Agentes Autônomos da XP Tem Autorização Judicial Para Trabalhar com BTG

Agentes Autônomos da XP Tem Autorização Judicial Para Trabalhar com BTG

Agentes Autônomos da XP Tem Autorização Judicial Para Trabalhar com BTG. O BTG Pactual recebeu nesta segunda-feira 08/04, a anulação de liminar que o impedia de negociar com agentes autônomos de investimentos da XP corretora.

O processo que teve a liminar anulada foi movido pela XP contra o BTG. Ele ocorre na 2º Vara Empresarial de São Paulo, mesmo local onde a liminar foi cassada. De acordo com a decisão, a XP corretora estava tentando conseguir exclusividade dos agentes autônomos. Entretanto, isto prejudicaria a concorrência.

Contudo o BTG oferece ofertas com condições mais vantajosas para atrair agentes ligados à XP. Fato este que faz parte da lógica de concorrência. Além de ser um incentivo de crescimento ao mercado de corretoras.

As acusações que foram suspensas

A corretora XP acusou o BTG de concorrência desleal ao seduzir seus agentes autônomos. Oferecendo a eles condições financeiras vantajosas para deixar de ser associado da plataforma da corretora.

A XP acusou o BTG de pagar “luvas” aos Agentes autônomos de Investimentos para deixar a XP. Também utilizou indevidamente os dados dos clientes durante as negociações.

Enquanto a liminar estava em vigência, o escritório de agentes autônomos apenas podia repassar ao BTG dados sobre o empreendimento. Por exemplo, fluxo de caixa e de receita, sem revelar nome e total investido por clientes, investimento médio por cliente e perfil de investimento médio dos clientes.

O Tribunal de Justiça, TJ de São Paulo proibiu o BTG de entrar em contato, abordar, oferecer vantagem financeira e pedir informações dos clientes aos agentes autônomos da XP. Isto antes da anulação da liminar.
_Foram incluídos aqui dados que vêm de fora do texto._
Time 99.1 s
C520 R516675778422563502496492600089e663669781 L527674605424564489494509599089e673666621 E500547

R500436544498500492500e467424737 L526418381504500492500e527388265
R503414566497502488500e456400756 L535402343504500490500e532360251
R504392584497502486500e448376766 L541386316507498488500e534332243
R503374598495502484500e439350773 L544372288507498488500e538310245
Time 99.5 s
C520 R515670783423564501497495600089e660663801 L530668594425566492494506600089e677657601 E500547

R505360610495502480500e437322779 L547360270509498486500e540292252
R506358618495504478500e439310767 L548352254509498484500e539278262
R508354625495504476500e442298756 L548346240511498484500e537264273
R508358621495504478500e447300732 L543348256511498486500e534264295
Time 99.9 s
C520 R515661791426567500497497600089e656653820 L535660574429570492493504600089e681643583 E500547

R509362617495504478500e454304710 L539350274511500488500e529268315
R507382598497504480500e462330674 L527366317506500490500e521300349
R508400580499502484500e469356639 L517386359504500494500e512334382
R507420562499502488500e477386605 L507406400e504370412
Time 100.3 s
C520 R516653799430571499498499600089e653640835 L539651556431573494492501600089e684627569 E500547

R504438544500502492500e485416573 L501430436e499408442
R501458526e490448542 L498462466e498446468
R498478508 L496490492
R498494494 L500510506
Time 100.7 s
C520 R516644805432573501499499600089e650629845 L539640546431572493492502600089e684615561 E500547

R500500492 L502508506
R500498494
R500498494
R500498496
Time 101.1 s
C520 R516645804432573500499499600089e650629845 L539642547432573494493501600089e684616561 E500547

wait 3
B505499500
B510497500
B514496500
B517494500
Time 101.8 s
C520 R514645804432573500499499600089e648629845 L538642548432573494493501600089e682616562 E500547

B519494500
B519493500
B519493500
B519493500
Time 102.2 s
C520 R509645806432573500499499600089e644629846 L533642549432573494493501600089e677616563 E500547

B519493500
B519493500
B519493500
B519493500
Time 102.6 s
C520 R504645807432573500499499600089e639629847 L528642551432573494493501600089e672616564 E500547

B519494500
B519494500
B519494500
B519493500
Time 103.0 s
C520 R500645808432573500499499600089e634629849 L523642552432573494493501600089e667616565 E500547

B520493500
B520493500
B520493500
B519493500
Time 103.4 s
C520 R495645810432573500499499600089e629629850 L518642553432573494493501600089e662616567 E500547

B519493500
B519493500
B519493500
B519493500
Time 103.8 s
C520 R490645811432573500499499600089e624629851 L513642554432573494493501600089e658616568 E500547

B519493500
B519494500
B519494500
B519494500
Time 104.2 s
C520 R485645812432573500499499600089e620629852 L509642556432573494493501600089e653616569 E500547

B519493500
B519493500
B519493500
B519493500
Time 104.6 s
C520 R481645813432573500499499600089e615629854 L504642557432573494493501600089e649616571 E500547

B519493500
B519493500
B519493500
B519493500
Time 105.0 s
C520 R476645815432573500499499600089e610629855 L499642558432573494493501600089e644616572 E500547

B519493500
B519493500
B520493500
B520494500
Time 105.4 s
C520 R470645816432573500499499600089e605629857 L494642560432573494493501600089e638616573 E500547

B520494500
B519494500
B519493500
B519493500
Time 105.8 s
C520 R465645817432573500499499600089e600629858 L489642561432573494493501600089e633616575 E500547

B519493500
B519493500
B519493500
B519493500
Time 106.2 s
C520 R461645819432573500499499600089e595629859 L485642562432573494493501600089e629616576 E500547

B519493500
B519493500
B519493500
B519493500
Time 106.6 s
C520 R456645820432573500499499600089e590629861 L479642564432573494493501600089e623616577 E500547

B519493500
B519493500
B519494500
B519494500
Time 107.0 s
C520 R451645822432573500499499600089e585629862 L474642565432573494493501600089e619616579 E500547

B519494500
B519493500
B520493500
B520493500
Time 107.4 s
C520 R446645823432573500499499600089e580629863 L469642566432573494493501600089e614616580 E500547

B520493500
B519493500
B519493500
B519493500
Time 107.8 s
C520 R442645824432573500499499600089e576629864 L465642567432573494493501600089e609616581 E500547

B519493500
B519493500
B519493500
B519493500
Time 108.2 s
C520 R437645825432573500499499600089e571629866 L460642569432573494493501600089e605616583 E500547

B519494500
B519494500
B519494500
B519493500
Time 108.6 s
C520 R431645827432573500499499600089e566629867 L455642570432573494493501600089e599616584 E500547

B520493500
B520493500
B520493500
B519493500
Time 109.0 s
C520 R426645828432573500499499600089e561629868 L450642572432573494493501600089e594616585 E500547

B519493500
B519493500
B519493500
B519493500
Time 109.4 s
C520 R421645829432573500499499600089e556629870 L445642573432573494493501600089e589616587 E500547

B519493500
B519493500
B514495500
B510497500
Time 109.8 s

Mas o TJ não proibiu um agente autônomo credenciado à XP de negociar sua transferência à plataforma da BTG. Levando em consideração as cláusulas contratuais com a corretora e não repassando informações dos clientes.

Os mesmos devem ser notificados se concordam ou não com a mudança de instituição financeira responsável pela custódia do seu investimento. As informações do processo foram divulgadas pelo O Globo.